# Solving an integro-differential equation with Mathematica

I try to solve a nonlinear integro-differential equation with this code. Here i used a periodic condition.

L=10; tmax = 2;

NDSolve[{D[u[x, t], t] + u[x, t]*D[u[x, t], x] + D[u[x, t], {x, 2}] +
D[u[x, t], {x, 4}] + 1/(2 L)*NIntegrate[D[u[xp, t],{xp, 3}]*Cot[\[Pi](x - xp)/(2*L)], {xp, -L, x, L}, Method -> {"PrincipalValue"}] == 0,
u[-L, t] == u[L, t], u[x, 0] == 0.1*Cos[\[Pi]/L*x]}, u, {x, -L, L}, {t, 0, tmax}]


which gives me

NDSolve::delpde:Delay partial differential equations are not currently supported by NDSolve"

The warning is understandable because the function u[xp, t] is still unknow when NIntegrate is evaluated. Note that we should use PrincipalValue here in NIntegrate because there is a singularity at $$x=xp$$, which has been specified in the integration range.

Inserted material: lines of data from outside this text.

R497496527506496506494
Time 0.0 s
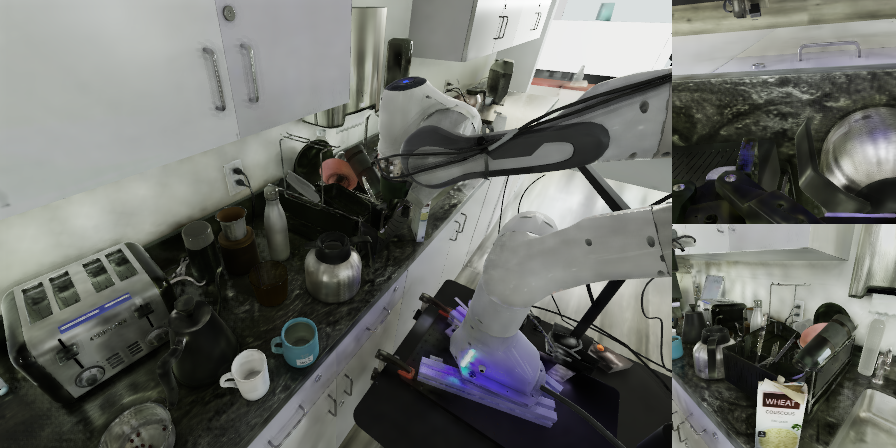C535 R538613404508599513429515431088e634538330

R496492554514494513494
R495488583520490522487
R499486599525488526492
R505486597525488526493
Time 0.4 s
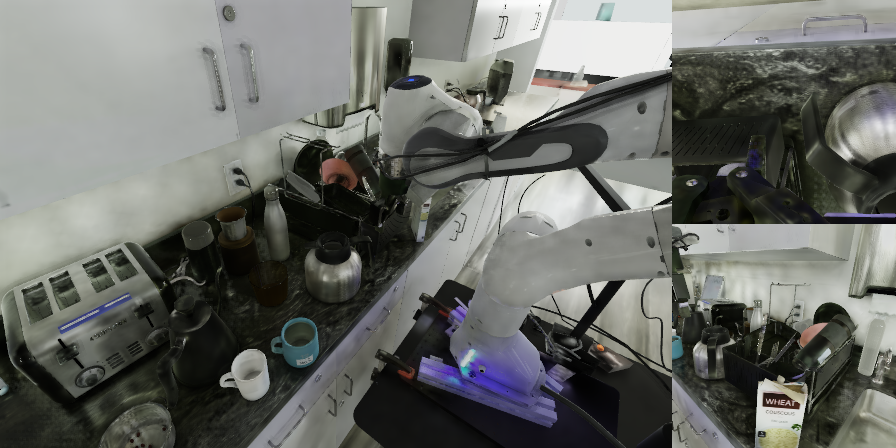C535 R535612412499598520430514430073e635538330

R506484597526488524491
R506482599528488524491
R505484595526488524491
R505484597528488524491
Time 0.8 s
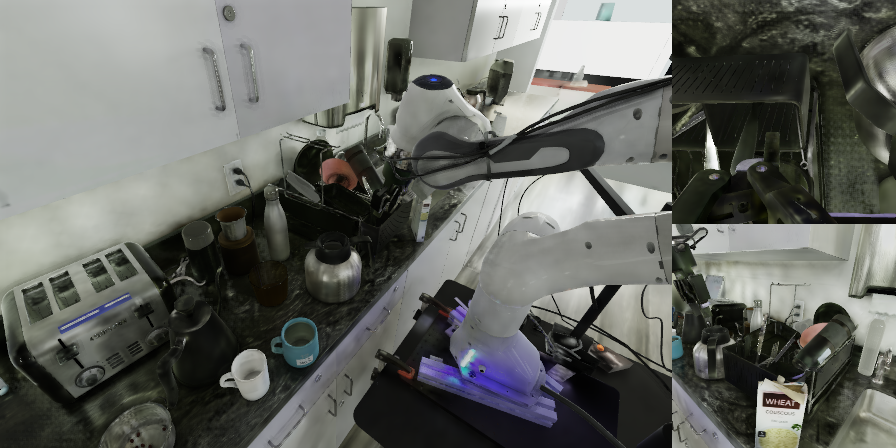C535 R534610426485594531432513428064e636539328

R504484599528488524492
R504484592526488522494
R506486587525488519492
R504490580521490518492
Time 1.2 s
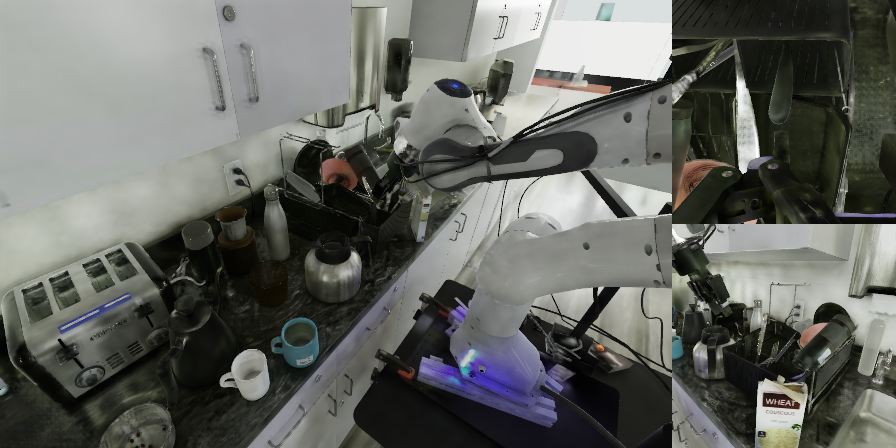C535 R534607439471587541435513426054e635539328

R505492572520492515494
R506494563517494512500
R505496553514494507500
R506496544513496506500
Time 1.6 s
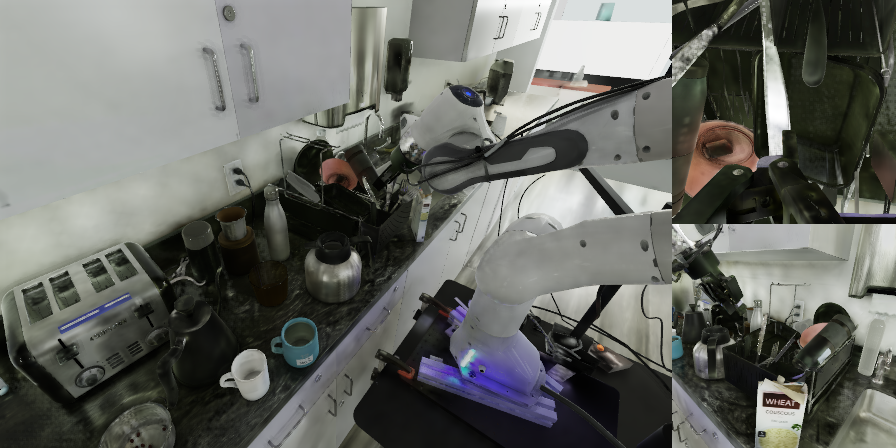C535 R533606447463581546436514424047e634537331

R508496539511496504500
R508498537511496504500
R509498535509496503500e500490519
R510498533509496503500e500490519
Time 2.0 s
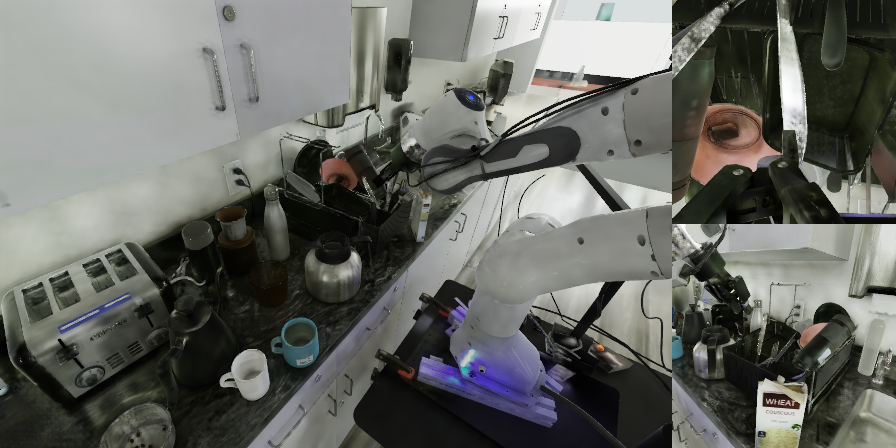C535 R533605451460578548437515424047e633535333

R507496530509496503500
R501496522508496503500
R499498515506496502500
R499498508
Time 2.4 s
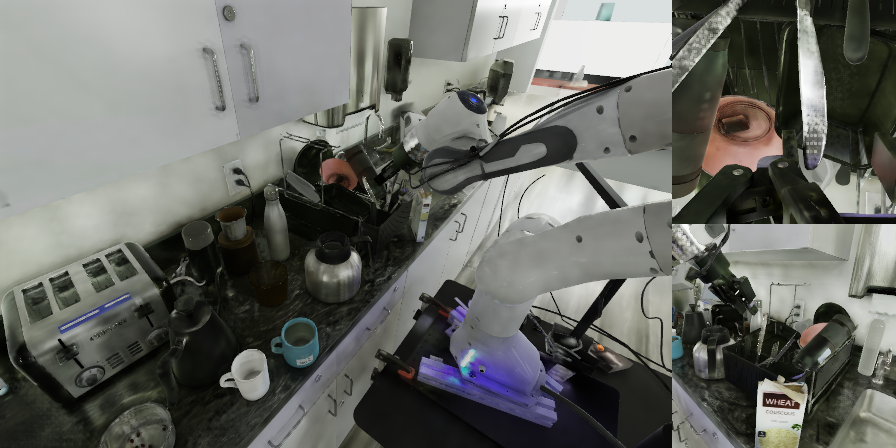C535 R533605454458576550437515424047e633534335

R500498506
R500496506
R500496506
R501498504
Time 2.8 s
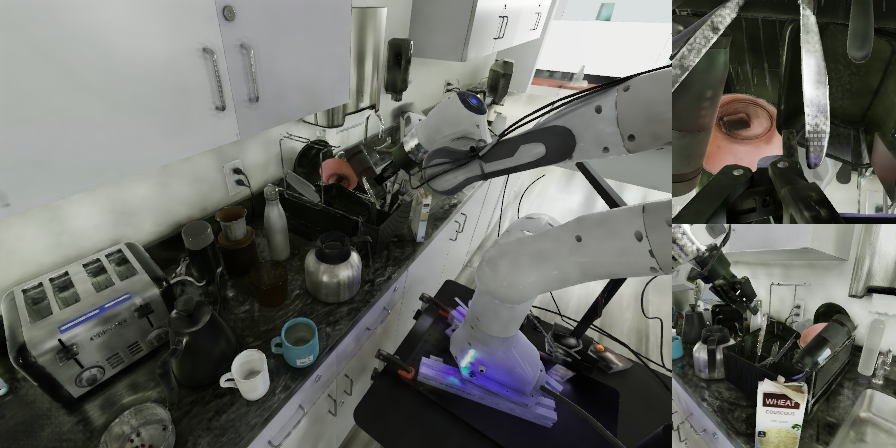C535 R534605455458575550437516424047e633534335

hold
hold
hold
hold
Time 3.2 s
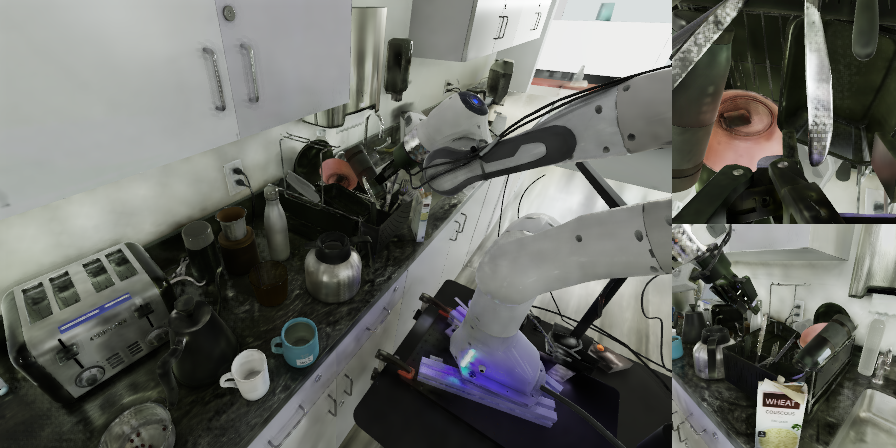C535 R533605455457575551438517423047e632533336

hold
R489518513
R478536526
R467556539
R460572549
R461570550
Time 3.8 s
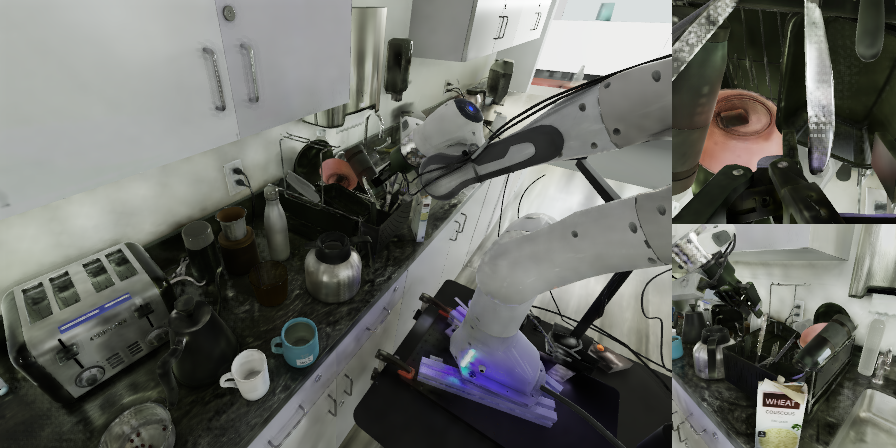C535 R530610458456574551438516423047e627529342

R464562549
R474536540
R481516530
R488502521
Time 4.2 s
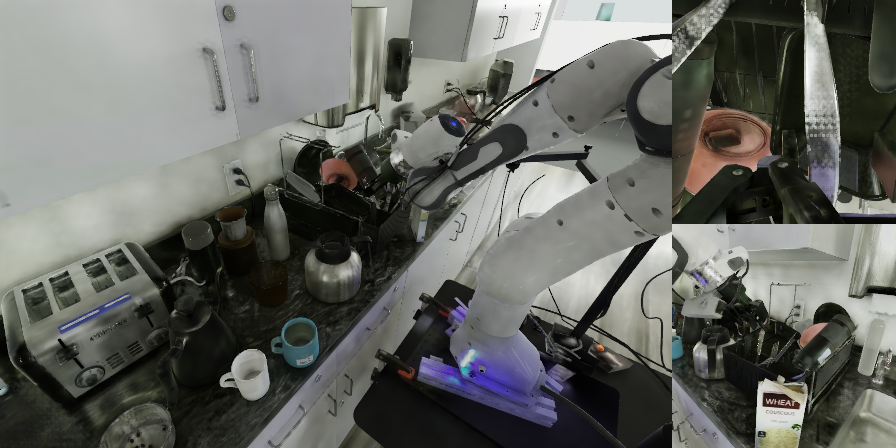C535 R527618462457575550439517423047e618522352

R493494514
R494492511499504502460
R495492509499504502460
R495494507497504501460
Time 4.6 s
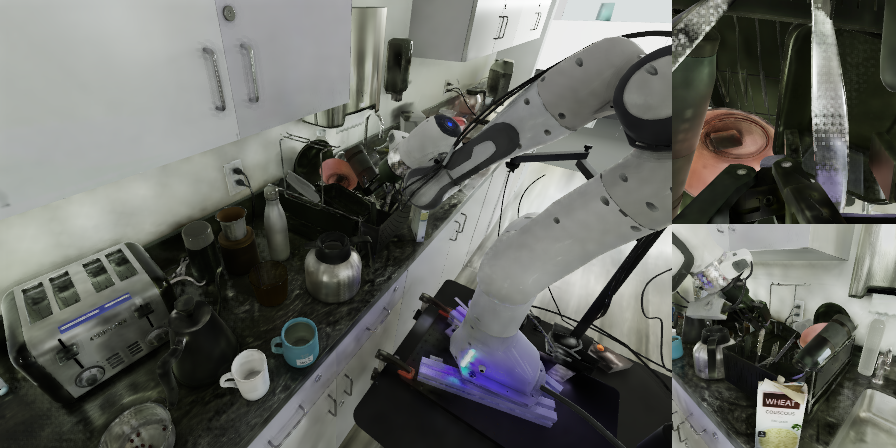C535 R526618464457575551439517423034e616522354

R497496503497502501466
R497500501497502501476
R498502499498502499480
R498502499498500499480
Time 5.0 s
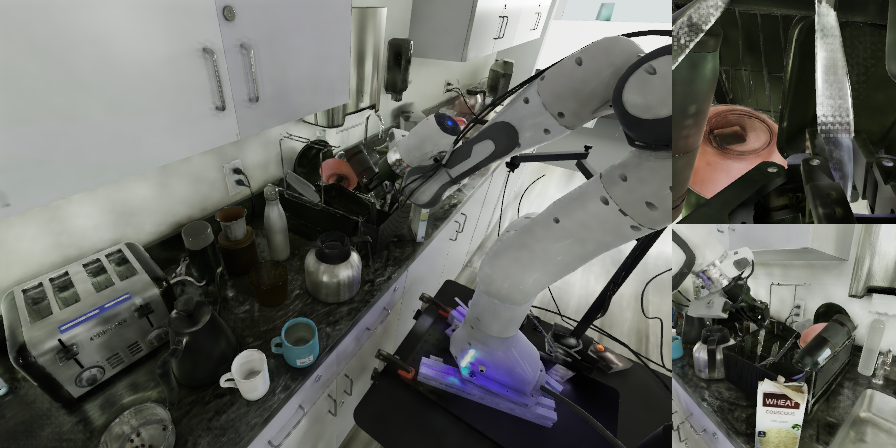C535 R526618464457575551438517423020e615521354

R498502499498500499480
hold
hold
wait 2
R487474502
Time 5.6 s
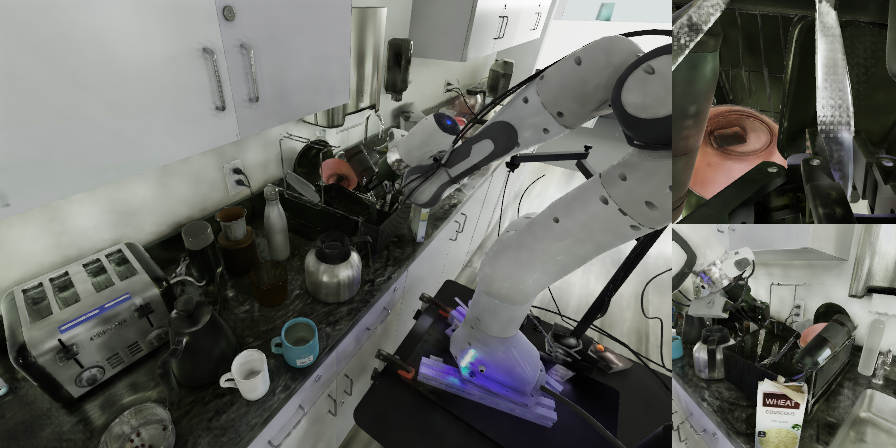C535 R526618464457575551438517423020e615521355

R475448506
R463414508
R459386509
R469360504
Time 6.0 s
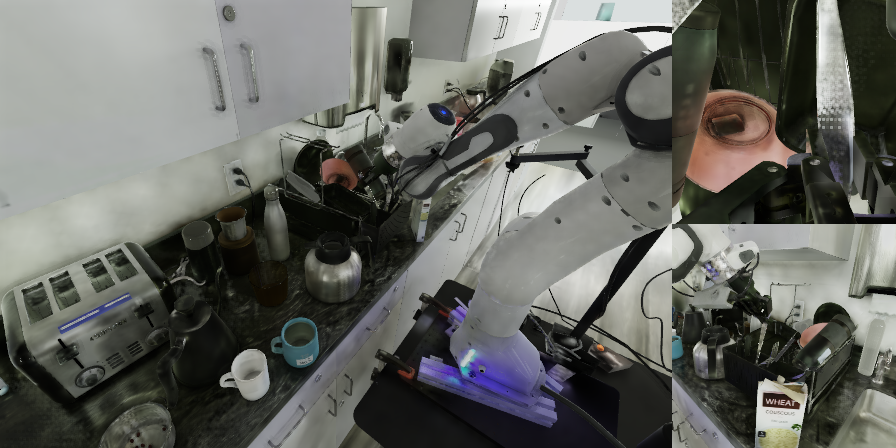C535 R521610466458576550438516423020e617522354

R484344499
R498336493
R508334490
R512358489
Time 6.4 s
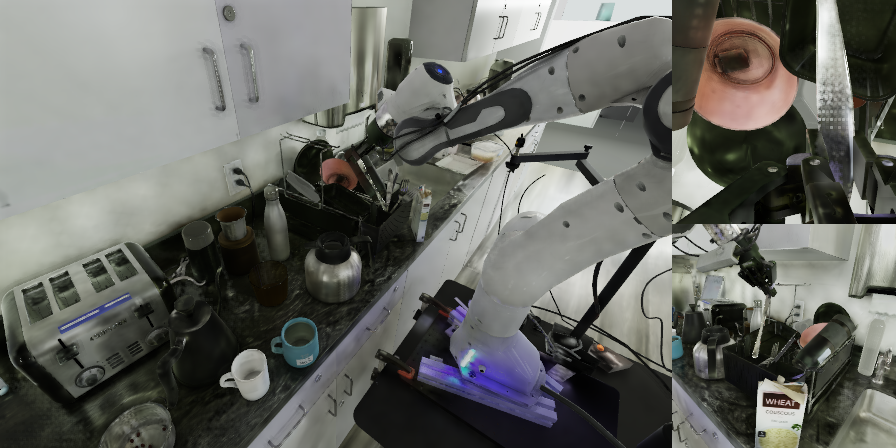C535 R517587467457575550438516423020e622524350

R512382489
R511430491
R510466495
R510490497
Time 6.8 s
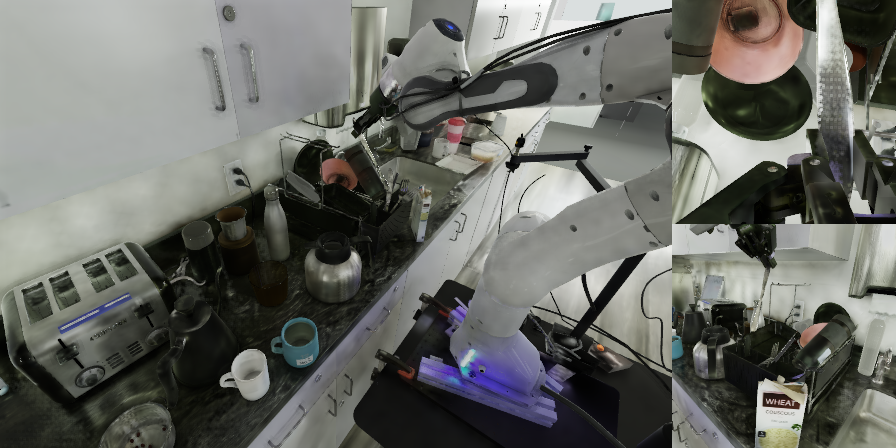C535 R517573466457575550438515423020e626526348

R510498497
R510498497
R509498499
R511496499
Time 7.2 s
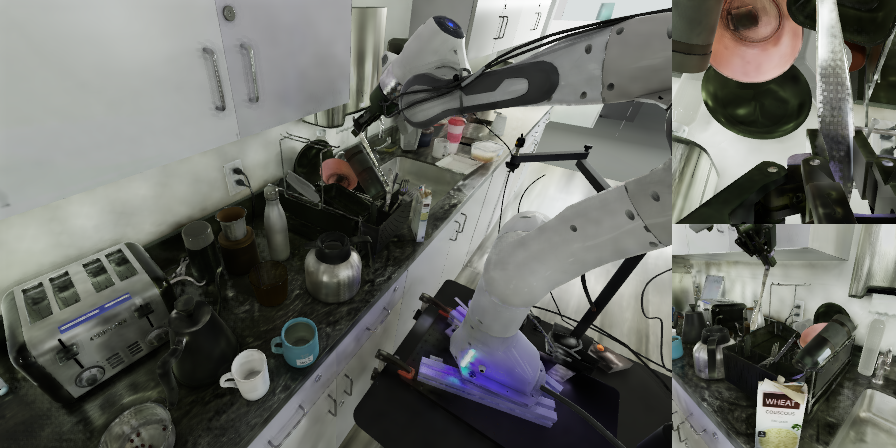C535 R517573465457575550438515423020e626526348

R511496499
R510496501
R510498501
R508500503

• The method I used to solve the earlier problem cited in the question cannot be employed here, because the PDE is nonlinear. It may, however, be possible to solve the equation using the method outlined here, although not without a great deal of effort. – bbgodfrey Feb 24 '19 at 20:08
• My answer to question 175080 may be helpful, although it is a bit simpler. – bbgodfrey Feb 25 '19 at 5:13
• If you solve this problem, please post your solution as an answer. – bbgodfrey Feb 25 '19 at 23:13
• Perhaps, I can try near the end of the week, if you have not already done so. – bbgodfrey Feb 26 '19 at 4:26
• I think it would be advisable to change the order of D[NIntegrate[...]] to NIntegrate[D[...]]. This would mean replacing D[Integrate[u[xp, t]*Cot[\[Pi] (x - xp)/(2*L)], {xp, -L, L}], {x, 3}] with NIntegrate[-((\[Pi]^3 (2 + Cos[(\[Pi] (x - xp))/L]) Csc[(\[Pi] (x - xp))/(2 L)]^4 u[xp, t])/(4 L^3)), {xp, -L, L}], where the integrand in the second form was found with D[u[xp, t]*Cot[\[Pi] (x - xp)/(2*L)], {x, 3}] // FullSimplify. – Roman Feb 26 '19 at 13:31

## 3 Answers

Based on the hacky way I used in my answer here; I had to split up the NDSolve process, so as not to redefine MapThread too soon:

L = 10; tmax = 2;
sys = {D[u[x, t], t] + u[x, t]*D[u[x, t], x] + D[u[x, t], {x, 2}] +
D[u[x, t], {x, 4}] + 1/(2 L)*int[D[u[x, t], {x, 3}], x, t] == 0,
u[-L, t] == u[L, t], u[x, 0] == 0.1*Cos[\[Pi]/L*x]};
periodize[data_] := Append[data, {N@L, data[[1, 2]]}]; (* for periodic interpolation *)
Block[{int},
(* the integral *)
int[uppp_, x_?NumericQ, t_ /; t == 0] := (cnt++;
NIntegrate[
D[0.1*Cos[\[Pi]/L*xp], {xp, 3}]*Cot[\[Pi] (x - xp)/(2*L)],
{xp, x - L, x, x + L},
Method -> {"InterpolationPointsSubdivision", Method -> "PrincipalValue"},
PrecisionGoal -> 8, MaxRecursion -> 20, AccuracyGoal -> 20]);
int[uppp_?VectorQ, xv_?VectorQ, t_] := Function[x,
cnt++;
NIntegrate[
Interpolation[periodize@Transpose@{xv, uppp}, xp,
PeriodicInterpolation -> True]*Cot[\[Pi] (x - xp)/(2*L)],
{xp, x - L, x, x + L},
Method -> {"InterpolationPointsSubdivision", Method -> "PrincipalValue"},
PrecisionGoal -> 8, MaxRecursion -> 20] (* adjust to suit *)
] /@ xv;
(* monitor while integrating pde *)
Clear[foo];
cnt = 0;
PrintTemporary@Dynamic@{foo, cnt, Clock[Infinity]};
(* broken down NDSolve call *)
InternalInheritedBlock[{MapThread},
{state} = NDSolveProcessEquations[sys, u, {x, -L, L}, {t, 0, tmax},
StepMonitor :> (foo = t)];
Unprotect[MapThread];
MapThread[f_, data_, 1] /; ! FreeQ[f, int] := f @@ data;
Protect[MapThread];
NDSolveIterate[state, {0, tmax}];
sol = NDSolveProcessSolutions[state]
]] // AbsoluteTiming Plot3D[u[x, t] /. sol, {x, -10., 10.}, {t, 0., 2.}] With the settings PrecisionGoal -> 4, MaxRecursion -> 9 in the NIntegrate, it takes the same amount of time and does more integrations. Breaking down the NDSolve process is explained in the tutorial Components and Data Structures.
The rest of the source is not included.